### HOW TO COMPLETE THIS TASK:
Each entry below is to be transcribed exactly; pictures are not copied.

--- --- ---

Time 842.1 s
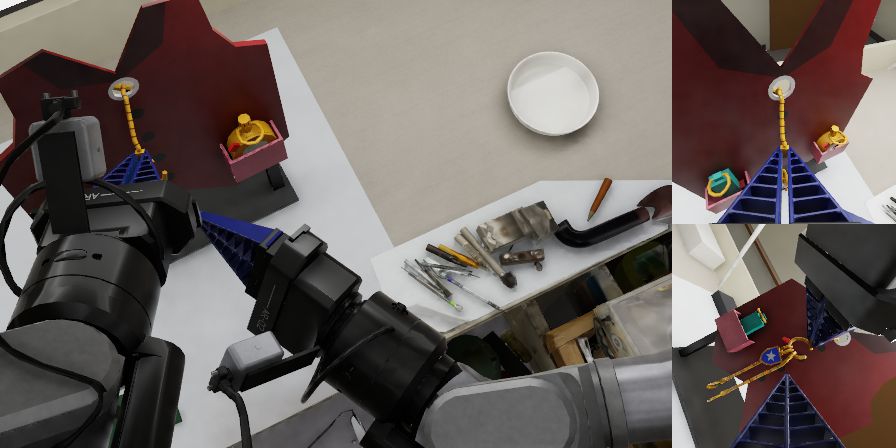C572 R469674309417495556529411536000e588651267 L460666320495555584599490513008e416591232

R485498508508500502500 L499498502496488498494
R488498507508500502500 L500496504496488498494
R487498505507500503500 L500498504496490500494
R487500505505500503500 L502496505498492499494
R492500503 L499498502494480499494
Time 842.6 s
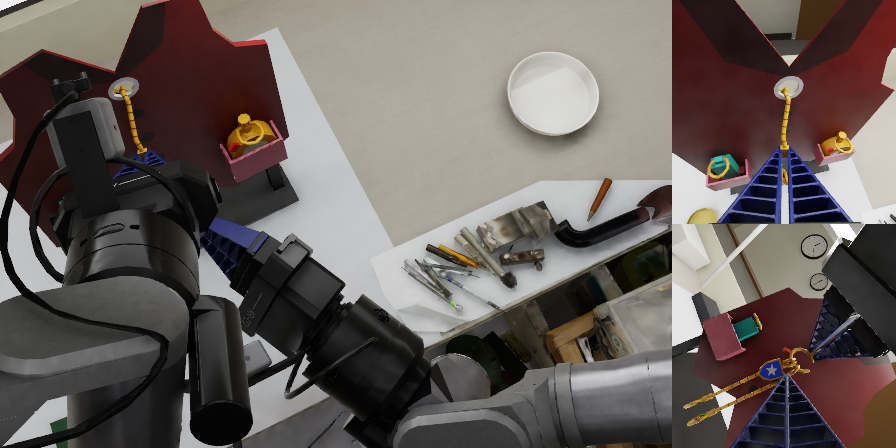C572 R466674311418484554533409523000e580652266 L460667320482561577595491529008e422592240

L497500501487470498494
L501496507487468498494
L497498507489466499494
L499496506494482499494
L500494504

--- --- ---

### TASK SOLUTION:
Time 842.1 s
C572 R469674309417495556529411536000e588651267 L460666320495555584599490513008e416591232

R485498508508500502500 L499498502496488498494
R488498507508500502500 L500496504496488498494
R487498505507500503500 L500498504496490500494
R487500505505500503500 L502496505498492499494
R492500503 L499498502494480499494
Time 842.6 s
C572 R466674311418484554533409523000e580652266 L460667320482561577595491529008e422592240

L497500501487470498494
L501496507487468498494
L497498507489466499494
L499496506494482499494
L500494504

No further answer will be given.